En outre, l’intégrité physique des personnes détenues n’est pas assurée du fait d’un climat de violences permanent et de conditions d’accès aux soins très dégradées.
De nombreux détenus ont témoigné d’un climat de violence généralisé, en cellule et dans les cours de promenade où les agressions sont fréquentes et où les surveillants n’entrent pas. Par crainte des agressions, de nombreuses personnes ne sortent plus de leur cellule. La surpopulation et l’inactivité forcée des détenus entraînent d’inévitables tensions : en 2020, l’établissement décomptait 64 agressions physiques de personnes détenues sur surveillants. L’exercice du métier de surveillant dans ces conditions est d’une évidente difficulté. Les contrôleurs ont également recueilli des témoignages nombreux et concordants de personnes détenues dénonçant des recours excessifs à la force et des violences (verbales et physiques) de la part de surveillants. L’ambiance en détention est délétère. La direction de l’établissement s’y rend trop rarement et n’y est pas identifiée, n’effectuant qu’exceptionnellement des entretiens avec les détenus.
L’accès aux soins des personnes détenues n’est pas assuré. Lors du contrôle, l’établissement disposait d’un seul véhicule par jour pour les extractions médicales, ce qui entraîne des retards de soins. Le taux d’annulation des extractions varie entre 51 % et 56 %. En tout, ce sont plus de 65% des besoins qui ne sont pas satisfaits faute de moyen de transport. Le départ de praticiens spécialistes intervenant dans l’établissement et n’ayant pas été remplacés n’a pu être compensé par des consultations à l’hôpital faute d’extraction possible. Le nombre de consultations spécialisées a chuté de plus de 70% en dix ans nonobstant une augmentation de 20% des consultations au sein de l’unité sanitaire. Ce mode de fonctionnement dégradé induit pour les patients des conséquences potentiellement graves, mais aussi une lassitude des équipes médicales et soignantes. Le CHU de Toulouse ne semble pas en avoir pris toute la mesure des risques graves que cette situation fait courir aux patients. Cet établissement, pourtant pilote depuis de nombreuses années en matière de télémédecine, n’a pas cherché à la mettre en place au bénéfice des détenus alors que la mobilisation de ces moyens technologiques permettrait notamment de pallier certaines des insuffisances observées.
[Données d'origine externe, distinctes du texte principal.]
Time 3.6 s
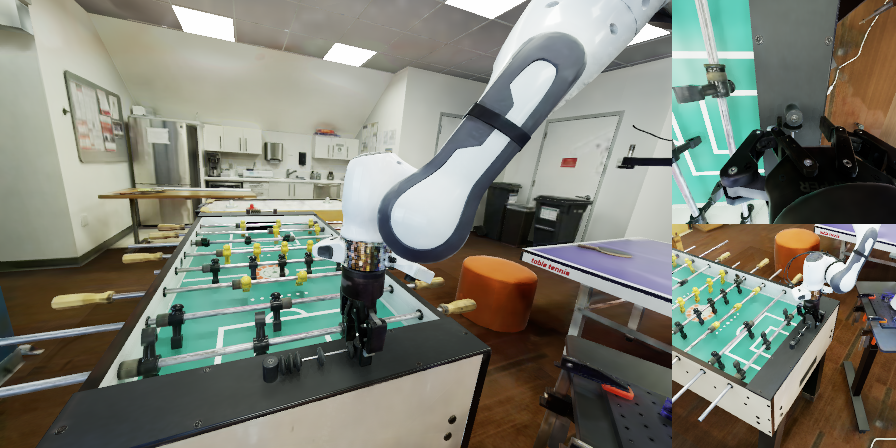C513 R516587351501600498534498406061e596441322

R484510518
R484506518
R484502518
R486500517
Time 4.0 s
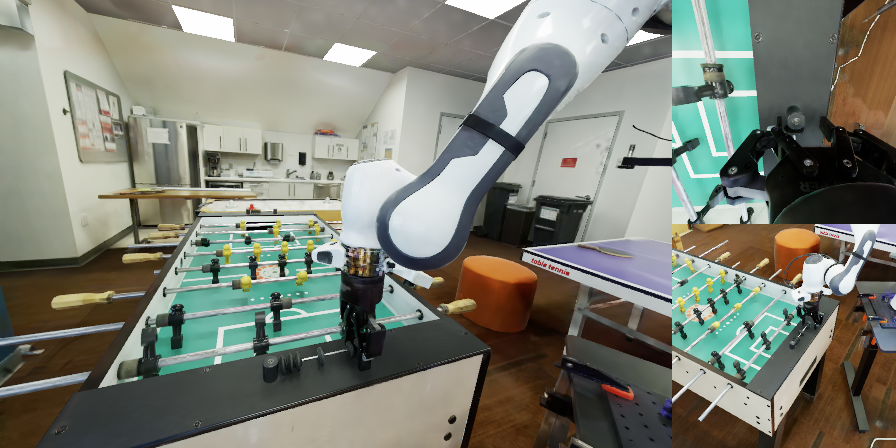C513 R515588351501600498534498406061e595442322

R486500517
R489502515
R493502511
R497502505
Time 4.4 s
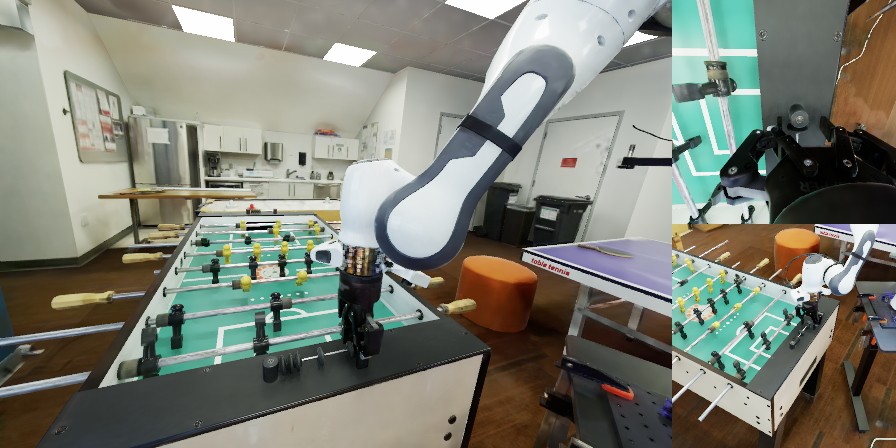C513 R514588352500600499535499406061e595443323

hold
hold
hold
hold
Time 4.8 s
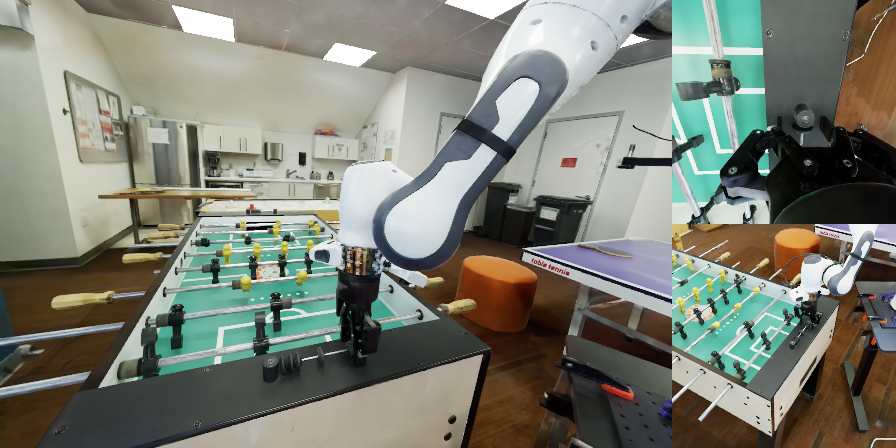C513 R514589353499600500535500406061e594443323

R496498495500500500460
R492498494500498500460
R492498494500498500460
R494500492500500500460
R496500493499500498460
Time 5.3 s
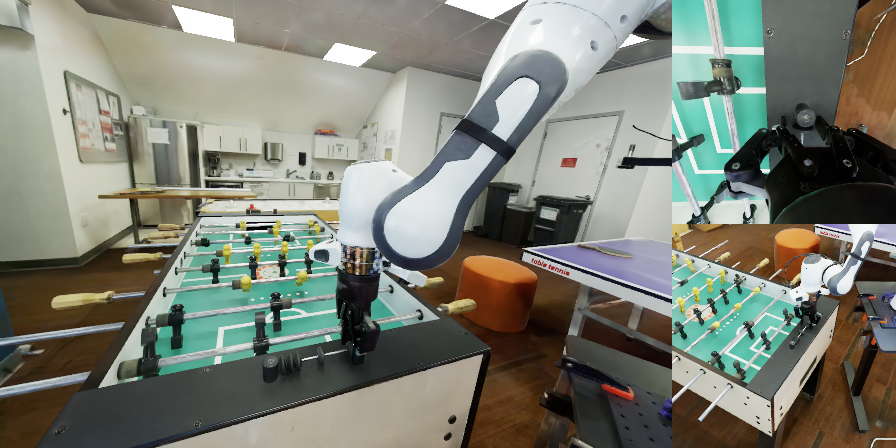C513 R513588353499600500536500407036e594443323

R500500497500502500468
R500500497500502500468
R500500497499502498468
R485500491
Le centre pénitentiaire de Toulouse Seysses doit faire l’objet, d’une part, de mesures urgentes concernant la surpopulation pénale, la rénovation des cellules, la désinfection, l’accès aux soins somatiques et d’autre part, d’une reprise en mains du fonctionnement de l’établissement, notamment pour faire cesser le climat de violence ainsi que de garantir au personnel des conditions normales d’exercice de sa mission et aux détenus le respect de leur dignité, de leur intégrité physique et de leurs droits fondamentaux.